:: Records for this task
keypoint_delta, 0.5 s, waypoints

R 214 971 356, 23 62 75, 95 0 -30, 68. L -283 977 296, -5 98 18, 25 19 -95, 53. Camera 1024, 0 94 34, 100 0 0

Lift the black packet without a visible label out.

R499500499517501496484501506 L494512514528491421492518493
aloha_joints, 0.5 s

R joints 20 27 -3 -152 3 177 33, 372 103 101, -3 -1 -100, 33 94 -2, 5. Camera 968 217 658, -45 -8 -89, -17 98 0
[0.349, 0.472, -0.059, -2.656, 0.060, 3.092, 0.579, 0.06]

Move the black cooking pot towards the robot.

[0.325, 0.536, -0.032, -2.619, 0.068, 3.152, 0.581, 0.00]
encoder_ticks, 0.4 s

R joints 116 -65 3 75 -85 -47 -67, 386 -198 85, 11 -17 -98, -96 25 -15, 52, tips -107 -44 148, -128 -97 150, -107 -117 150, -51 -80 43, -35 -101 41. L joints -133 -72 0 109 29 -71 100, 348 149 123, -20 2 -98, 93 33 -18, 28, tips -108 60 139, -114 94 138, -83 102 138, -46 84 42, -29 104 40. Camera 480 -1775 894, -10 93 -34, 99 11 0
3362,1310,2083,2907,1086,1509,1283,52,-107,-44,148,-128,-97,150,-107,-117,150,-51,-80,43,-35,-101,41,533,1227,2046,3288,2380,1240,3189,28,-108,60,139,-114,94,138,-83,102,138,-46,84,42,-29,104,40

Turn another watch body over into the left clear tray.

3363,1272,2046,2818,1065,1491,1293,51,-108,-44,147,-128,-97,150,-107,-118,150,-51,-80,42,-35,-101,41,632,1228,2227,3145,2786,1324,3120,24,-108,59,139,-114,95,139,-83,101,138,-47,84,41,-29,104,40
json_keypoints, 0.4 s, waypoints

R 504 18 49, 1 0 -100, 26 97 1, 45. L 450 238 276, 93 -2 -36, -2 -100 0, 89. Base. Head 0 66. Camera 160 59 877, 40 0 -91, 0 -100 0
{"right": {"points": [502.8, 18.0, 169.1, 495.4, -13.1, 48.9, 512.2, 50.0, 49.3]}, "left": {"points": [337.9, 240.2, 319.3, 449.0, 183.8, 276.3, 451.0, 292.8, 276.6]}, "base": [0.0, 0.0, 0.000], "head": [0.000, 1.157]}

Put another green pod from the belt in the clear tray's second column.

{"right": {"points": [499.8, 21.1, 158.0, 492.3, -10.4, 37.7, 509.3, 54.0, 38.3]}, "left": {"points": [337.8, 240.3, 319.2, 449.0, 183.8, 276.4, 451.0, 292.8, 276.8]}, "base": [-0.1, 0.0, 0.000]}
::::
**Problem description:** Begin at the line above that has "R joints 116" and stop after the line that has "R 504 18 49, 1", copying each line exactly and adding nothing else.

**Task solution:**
R joints 116 -65 3 75 -85 -47 -67, 386 -198 85, 11 -17 -98, -96 25 -15, 52, tips -107 -44 148, -128 -97 150, -107 -117 150, -51 -80 43, -35 -101 41. L joints -133 -72 0 109 29 -71 100, 348 149 123, -20 2 -98, 93 33 -18, 28, tips -108 60 139, -114 94 138, -83 102 138, -46 84 42, -29 104 40. Camera 480 -1775 894, -10 93 -34, 99 11 0
3362,1310,2083,2907,1086,1509,1283,52,-107,-44,148,-128,-97,150,-107,-117,150,-51,-80,43,-35,-101,41,533,1227,2046,3288,2380,1240,3189,28,-108,60,139,-114,94,138,-83,102,138,-46,84,42,-29,104,40

Turn another watch body over into the left clear tray.

3363,1272,2046,2818,1065,1491,1293,51,-108,-44,147,-128,-97,150,-107,-118,150,-51,-80,42,-35,-101,41,632,1228,2227,3145,2786,1324,3120,24,-108,59,139,-114,95,139,-83,101,138,-47,84,41,-29,104,40
json_keypoints, 0.4 s, waypoints

R 504 18 49, 1 0 -100, 26 97 1, 45. L 450 238 276, 93 -2 -36, -2 -100 0, 89. Base. Head 0 66. Camera 160 59 877, 40 0 -91, 0 -100 0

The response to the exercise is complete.